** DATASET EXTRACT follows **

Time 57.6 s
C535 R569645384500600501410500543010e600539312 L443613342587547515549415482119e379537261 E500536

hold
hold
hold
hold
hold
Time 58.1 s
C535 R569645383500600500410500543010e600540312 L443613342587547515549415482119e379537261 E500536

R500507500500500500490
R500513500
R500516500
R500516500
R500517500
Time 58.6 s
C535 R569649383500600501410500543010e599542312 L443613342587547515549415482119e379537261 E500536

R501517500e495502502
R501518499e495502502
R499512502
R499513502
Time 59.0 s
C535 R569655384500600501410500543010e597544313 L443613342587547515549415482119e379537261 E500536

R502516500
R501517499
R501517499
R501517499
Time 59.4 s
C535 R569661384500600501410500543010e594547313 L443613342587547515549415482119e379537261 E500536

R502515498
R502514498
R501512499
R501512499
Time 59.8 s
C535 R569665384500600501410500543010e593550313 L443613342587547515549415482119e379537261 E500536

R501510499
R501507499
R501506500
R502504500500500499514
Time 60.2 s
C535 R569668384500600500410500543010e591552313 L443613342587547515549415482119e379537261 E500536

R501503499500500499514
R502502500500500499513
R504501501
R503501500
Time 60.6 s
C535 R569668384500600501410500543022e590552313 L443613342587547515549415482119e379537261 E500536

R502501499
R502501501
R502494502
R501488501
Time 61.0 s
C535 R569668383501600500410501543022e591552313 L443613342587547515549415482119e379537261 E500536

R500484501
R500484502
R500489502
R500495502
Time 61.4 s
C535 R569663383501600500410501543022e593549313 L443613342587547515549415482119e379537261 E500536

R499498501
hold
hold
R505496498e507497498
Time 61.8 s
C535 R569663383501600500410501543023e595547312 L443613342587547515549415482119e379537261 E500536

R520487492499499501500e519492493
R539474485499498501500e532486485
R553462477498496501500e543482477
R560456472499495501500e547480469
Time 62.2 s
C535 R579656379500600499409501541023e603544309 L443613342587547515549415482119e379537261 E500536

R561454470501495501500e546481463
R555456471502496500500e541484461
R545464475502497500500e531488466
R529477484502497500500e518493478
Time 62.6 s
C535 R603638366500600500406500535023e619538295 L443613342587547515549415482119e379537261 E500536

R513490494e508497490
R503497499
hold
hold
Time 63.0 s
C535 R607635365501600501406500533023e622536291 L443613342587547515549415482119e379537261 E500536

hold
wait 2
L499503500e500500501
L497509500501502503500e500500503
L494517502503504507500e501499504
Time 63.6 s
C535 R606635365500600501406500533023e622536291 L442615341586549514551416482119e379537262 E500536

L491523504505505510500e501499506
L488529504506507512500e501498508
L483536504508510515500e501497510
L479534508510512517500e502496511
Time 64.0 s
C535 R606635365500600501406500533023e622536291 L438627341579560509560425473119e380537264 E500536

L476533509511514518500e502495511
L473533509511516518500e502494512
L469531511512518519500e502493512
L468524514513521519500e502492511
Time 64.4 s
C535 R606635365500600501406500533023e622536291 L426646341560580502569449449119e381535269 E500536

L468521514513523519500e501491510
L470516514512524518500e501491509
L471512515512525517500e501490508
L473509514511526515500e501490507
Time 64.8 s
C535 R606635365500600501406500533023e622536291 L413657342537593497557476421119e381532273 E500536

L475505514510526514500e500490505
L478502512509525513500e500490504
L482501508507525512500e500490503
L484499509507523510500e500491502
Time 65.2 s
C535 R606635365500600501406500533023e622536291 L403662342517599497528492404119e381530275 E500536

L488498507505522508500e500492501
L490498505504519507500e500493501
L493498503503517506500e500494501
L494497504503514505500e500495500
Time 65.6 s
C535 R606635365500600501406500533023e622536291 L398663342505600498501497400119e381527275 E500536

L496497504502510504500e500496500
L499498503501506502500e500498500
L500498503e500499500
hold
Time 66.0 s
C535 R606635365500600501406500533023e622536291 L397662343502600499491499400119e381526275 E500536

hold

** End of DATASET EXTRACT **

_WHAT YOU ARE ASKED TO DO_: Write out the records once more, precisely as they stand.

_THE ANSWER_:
Time 57.6 s
C535 R569645384500600501410500543010e600539312 L443613342587547515549415482119e379537261 E500536

hold
hold
hold
hold
hold
Time 58.1 s
C535 R569645383500600500410500543010e600540312 L443613342587547515549415482119e379537261 E500536

R500507500500500500490
R500513500
R500516500
R500516500
R500517500
Time 58.6 s
C535 R569649383500600501410500543010e599542312 L443613342587547515549415482119e379537261 E500536

R501517500e495502502
R501518499e495502502
R499512502
R499513502
Time 59.0 s
C535 R569655384500600501410500543010e597544313 L443613342587547515549415482119e379537261 E500536

R502516500
R501517499
R501517499
R501517499
Time 59.4 s
C535 R569661384500600501410500543010e594547313 L443613342587547515549415482119e379537261 E500536

R502515498
R502514498
R501512499
R501512499
Time 59.8 s
C535 R569665384500600501410500543010e593550313 L443613342587547515549415482119e379537261 E500536

R501510499
R501507499
R501506500
R502504500500500499514
Time 60.2 s
C535 R569668384500600500410500543010e591552313 L443613342587547515549415482119e379537261 E500536

R501503499500500499514
R502502500500500499513
R504501501
R503501500
Time 60.6 s
C535 R569668384500600501410500543022e590552313 L443613342587547515549415482119e379537261 E500536

R502501499
R502501501
R502494502
R501488501
Time 61.0 s
C535 R569668383501600500410501543022e591552313 L443613342587547515549415482119e379537261 E500536

R500484501
R500484502
R500489502
R500495502
Time 61.4 s
C535 R569663383501600500410501543022e593549313 L443613342587547515549415482119e379537261 E500536

R499498501
hold
hold
R505496498e507497498
Time 61.8 s
C535 R569663383501600500410501543023e595547312 L443613342587547515549415482119e379537261 E500536

R520487492499499501500e519492493
R539474485499498501500e532486485
R553462477498496501500e543482477
R560456472499495501500e547480469
Time 62.2 s
C535 R579656379500600499409501541023e603544309 L443613342587547515549415482119e379537261 E500536

R561454470501495501500e546481463
R555456471502496500500e541484461
R545464475502497500500e531488466
R529477484502497500500e518493478
Time 62.6 s
C535 R603638366500600500406500535023e619538295 L443613342587547515549415482119e379537261 E500536

R513490494e508497490
R503497499
hold
hold
Time 63.0 s
C535 R607635365501600501406500533023e622536291 L443613342587547515549415482119e379537261 E500536

hold
wait 2
L499503500e500500501
L497509500501502503500e500500503
L494517502503504507500e501499504
Time 63.6 s
C535 R606635365500600501406500533023e622536291 L442615341586549514551416482119e379537262 E500536

L491523504505505510500e501499506
L488529504506507512500e501498508
L483536504508510515500e501497510
L479534508510512517500e502496511
Time 64.0 s
C535 R606635365500600501406500533023e622536291 L438627341579560509560425473119e380537264 E500536

L476533509511514518500e502495511
L473533509511516518500e502494512
L469531511512518519500e502493512
L468524514513521519500e502492511
Time 64.4 s
C535 R606635365500600501406500533023e622536291 L426646341560580502569449449119e381535269 E500536

L468521514513523519500e501491510
L470516514512524518500e501491509
L471512515512525517500e501490508
L473509514511526515500e501490507
Time 64.8 s
C535 R606635365500600501406500533023e622536291 L413657342537593497557476421119e381532273 E500536

L475505514510526514500e500490505
L478502512509525513500e500490504
L482501508507525512500e500490503
L484499509507523510500e500491502
Time 65.2 s
C535 R606635365500600501406500533023e622536291 L403662342517599497528492404119e381530275 E500536

L488498507505522508500e500492501
L490498505504519507500e500493501
L493498503503517506500e500494501
L494497504503514505500e500495500
Time 65.6 s
C535 R606635365500600501406500533023e622536291 L398663342505600498501497400119e381527275 E500536

L496497504502510504500e500496500
L499498503501506502500e500498500
L500498503e500499500
hold
Time 66.0 s
C535 R606635365500600501406500533023e622536291 L397662343502600499491499400119e381526275 E500536

hold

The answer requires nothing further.